May 6th, 2008 · No Comments · Bermuda Politics, Media

The Association of Caribbean Media Workers has published its annual “overview of major developments affecting the practice of journalism and freedom of expression in the Caribbean.”

Different countries, different circumstances, but almost everywhere concern that factors internal to the workings of the media and various external elements including, but not exclusively the state, pose threats to the practice of free and independent journalism.

The report highlights, amongst other threats, the creep of censorship through state-imposed media councils as well as Government punishment of media outlets by withholding state advertising. It all sounds so miserably familiar. Bermuda gains some particular comment:

Last month, in Bermuda - an Associate Member of Caricom but not covered by our mandate as an organisation – the government announced a cutback in state advertising in the print media and terminated its subscriptions of newspapers meant for government offices and departments.

The Royal Gazette, the island’s only daily newspaper, has protested these acts claiming they were in response to the media house’s independent editorial line. Our position is that the withdrawal of state advertising has been widely recognised by governments all over the world as a method of punishing media houses for behaviour viewed as being recalcitrant or not in keeping with their political agendas.

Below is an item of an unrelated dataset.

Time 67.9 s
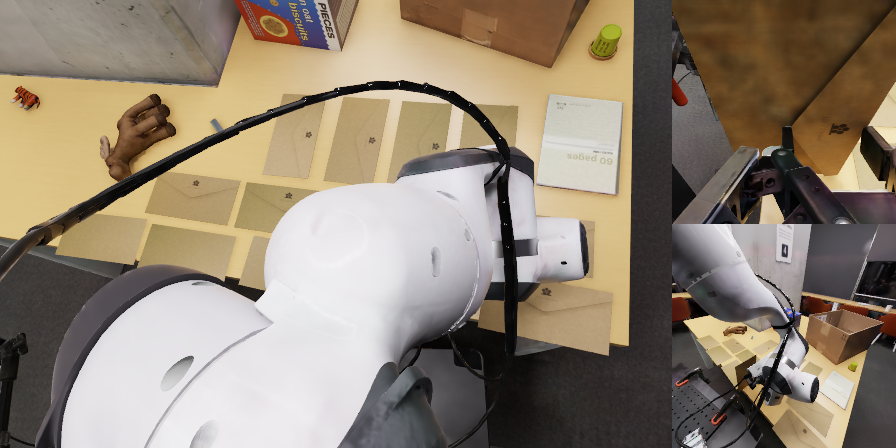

They go on to remind of the hemispheric commitments contained in the Declaration of Principles on Freedom of Expression of the Inter-American Commission on Human Rights (IACHR):

The exercise of power and the use of public funds by the state, the granting of customs duty privileges, the arbitrary and discriminatory placement of official advertising and government loans; the concession of radio and television broadcast frequencies, among others, with the intent to put pressure on and punish or reward and provide privileges to social communicators and communications media because of the opinions they express threaten freedom of expression, and must be explicitly prohibited by law.

The PLP is carrying Bermuda onto dangerous ground through its attempts …

  • to suppress the free media in the courts (Dr. Brown’s Privy Council fiasco)
  • to damage the media through commercial manipulation (advertising carrot/stick)
  • to favour certain media outlets (HOTT, CITV)
  • to potentially extend control through a media council
  • to threaten public figures who challenge the Government in the media.

Support for freedom of speech is like being pregnant. You is or you ain’t.